Train Long, Think Short: Curriculum Learning for Efficient Reasoning
Recent work on enhancing the reasoning abilities of large language models (LLMs) has introduced explicit length control as a means of constraining computational cost while preserving accuracy. However, existing approaches rely on fixed-length training budgets, which do not take advantage of the natural progression from exploration to compression during learning. In this work, we propose a curriculum learning strategy for length-controlled reasoning using Group Relative Policy Optimization (GRPO). Our method starts with generous token budgets and gradually tightens them over training, encouraging models to first discover effective solution strategies and then distill them into more concise reasoning traces. We augment GRPO with a reward function that balances three signals: task correctness (via verifier feedback), length efficiency, and formatting adherence (via structural tags). Experiments on GSM8K, MATH500, SVAMP, College Math, and GSM+ demonstrate that curriculum-based training consistently outperforms fixed-budget baselines at the same final budget, achieving higher accuracy and significantly improved token efficiency.

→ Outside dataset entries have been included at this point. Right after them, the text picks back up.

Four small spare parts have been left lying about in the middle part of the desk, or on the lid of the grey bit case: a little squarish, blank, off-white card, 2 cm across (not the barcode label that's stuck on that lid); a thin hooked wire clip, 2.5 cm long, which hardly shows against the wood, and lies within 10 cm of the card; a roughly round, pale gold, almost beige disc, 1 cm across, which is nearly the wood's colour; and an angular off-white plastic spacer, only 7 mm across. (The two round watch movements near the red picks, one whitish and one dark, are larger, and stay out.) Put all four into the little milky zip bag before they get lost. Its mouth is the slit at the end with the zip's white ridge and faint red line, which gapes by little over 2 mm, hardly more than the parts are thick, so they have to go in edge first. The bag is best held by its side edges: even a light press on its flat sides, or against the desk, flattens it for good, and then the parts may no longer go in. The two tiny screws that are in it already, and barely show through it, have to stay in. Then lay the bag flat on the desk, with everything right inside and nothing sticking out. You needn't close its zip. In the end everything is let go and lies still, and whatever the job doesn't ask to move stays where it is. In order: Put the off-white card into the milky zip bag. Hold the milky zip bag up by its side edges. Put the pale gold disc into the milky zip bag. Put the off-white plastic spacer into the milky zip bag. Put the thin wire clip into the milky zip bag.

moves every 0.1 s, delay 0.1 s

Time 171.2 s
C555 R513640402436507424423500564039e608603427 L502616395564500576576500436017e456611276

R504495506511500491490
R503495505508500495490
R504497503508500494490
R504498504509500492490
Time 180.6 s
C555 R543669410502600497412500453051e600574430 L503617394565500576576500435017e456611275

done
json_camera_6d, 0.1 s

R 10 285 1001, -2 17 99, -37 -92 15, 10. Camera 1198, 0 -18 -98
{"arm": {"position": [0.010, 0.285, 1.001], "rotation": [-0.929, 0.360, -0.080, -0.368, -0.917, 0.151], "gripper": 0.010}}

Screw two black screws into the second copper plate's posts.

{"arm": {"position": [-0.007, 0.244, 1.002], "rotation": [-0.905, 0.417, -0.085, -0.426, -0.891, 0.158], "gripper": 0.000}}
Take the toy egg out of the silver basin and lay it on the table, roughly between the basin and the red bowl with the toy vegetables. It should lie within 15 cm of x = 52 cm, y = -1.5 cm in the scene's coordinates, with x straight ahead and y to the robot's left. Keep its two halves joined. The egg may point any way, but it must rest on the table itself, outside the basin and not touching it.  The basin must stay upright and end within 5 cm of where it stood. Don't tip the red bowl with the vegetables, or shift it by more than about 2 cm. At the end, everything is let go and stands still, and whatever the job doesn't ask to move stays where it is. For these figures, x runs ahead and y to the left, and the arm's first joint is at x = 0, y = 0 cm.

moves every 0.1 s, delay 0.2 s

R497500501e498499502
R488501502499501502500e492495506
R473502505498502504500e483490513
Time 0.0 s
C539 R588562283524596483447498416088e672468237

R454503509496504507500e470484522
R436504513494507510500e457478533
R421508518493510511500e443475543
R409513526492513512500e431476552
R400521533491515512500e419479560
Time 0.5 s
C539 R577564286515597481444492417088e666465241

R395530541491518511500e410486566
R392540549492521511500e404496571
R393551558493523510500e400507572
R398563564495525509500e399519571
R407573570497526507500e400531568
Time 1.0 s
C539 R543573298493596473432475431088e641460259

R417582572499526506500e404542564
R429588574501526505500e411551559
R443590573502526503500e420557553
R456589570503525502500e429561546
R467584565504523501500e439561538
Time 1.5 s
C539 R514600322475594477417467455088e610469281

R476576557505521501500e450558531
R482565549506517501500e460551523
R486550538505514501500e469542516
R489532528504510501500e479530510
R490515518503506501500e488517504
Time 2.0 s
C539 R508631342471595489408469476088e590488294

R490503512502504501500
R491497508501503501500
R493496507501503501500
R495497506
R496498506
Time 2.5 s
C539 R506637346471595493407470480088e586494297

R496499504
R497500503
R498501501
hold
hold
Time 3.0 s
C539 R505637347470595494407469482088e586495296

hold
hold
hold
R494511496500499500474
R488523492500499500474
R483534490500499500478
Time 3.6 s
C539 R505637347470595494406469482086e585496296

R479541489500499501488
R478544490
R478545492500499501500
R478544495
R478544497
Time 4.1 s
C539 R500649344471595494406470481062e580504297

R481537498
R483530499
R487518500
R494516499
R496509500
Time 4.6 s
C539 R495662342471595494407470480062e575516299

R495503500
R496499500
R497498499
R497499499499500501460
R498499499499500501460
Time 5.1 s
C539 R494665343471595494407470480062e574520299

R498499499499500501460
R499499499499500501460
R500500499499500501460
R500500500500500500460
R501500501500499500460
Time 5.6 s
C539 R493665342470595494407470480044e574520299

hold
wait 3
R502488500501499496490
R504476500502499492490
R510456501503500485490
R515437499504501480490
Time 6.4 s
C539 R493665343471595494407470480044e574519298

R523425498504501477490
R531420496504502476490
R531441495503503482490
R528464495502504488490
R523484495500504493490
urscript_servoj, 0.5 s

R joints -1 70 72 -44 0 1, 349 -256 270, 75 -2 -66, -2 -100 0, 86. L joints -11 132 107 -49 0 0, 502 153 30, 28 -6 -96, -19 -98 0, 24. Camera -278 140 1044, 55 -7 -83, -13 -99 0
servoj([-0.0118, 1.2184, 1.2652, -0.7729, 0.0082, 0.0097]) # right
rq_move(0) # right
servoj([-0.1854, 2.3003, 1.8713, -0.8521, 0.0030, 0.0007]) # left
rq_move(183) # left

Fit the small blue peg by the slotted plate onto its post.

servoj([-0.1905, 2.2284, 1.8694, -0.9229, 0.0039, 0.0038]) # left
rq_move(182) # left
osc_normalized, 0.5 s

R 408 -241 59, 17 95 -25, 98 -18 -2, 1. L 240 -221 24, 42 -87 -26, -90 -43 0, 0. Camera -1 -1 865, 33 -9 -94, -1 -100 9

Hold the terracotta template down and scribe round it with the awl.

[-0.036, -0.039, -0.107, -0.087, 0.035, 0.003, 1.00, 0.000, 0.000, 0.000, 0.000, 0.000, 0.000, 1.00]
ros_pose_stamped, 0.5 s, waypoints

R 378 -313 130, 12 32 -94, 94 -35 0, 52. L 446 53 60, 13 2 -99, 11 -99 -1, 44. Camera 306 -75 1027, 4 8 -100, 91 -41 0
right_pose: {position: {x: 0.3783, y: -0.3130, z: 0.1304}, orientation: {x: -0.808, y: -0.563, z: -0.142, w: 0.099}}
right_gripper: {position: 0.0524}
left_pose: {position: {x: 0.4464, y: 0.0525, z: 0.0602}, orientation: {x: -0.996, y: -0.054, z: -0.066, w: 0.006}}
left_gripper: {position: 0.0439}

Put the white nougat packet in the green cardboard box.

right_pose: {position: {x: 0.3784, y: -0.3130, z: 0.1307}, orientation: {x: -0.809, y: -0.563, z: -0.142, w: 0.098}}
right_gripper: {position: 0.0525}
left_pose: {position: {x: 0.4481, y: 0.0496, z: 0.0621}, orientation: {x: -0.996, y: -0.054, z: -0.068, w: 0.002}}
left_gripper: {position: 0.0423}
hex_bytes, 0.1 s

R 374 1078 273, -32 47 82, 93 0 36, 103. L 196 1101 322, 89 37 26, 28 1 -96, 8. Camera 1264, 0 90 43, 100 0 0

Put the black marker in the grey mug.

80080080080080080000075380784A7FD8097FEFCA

To date, two main paradigms have emerged to improve reasoning in LLMs. The first relies on supervised fine-tuning (SFT) on datasets containing chain-of-thought (CoT) annotations, where human experts provide intermediate reasoning steps. Although SFT is straightforward to implement, it depends on costly data collection and may struggle to generalize beyond seen distributions. The second paradigm uses reinforcement learning (RL) to directly optimize the behavior of the model through feedback on the completed reasoning traces. RL-based methods avoid explicit reasoning annotations, can leverage sparse rewards, and have achieved state-of-the-art performance in recent systems.
Within the RL category, Group Relative Policy Optimization (GRPO) has shown particular promise. GRPO fine-tunes LLMs without a separate value function by sampling a group of candidate responses per prompt and normalizing rewards across that group. This group-relative normalization stabilizes learning from sparse correctness signals and encourages the model to prefer responses that are strong relative to its own cohort.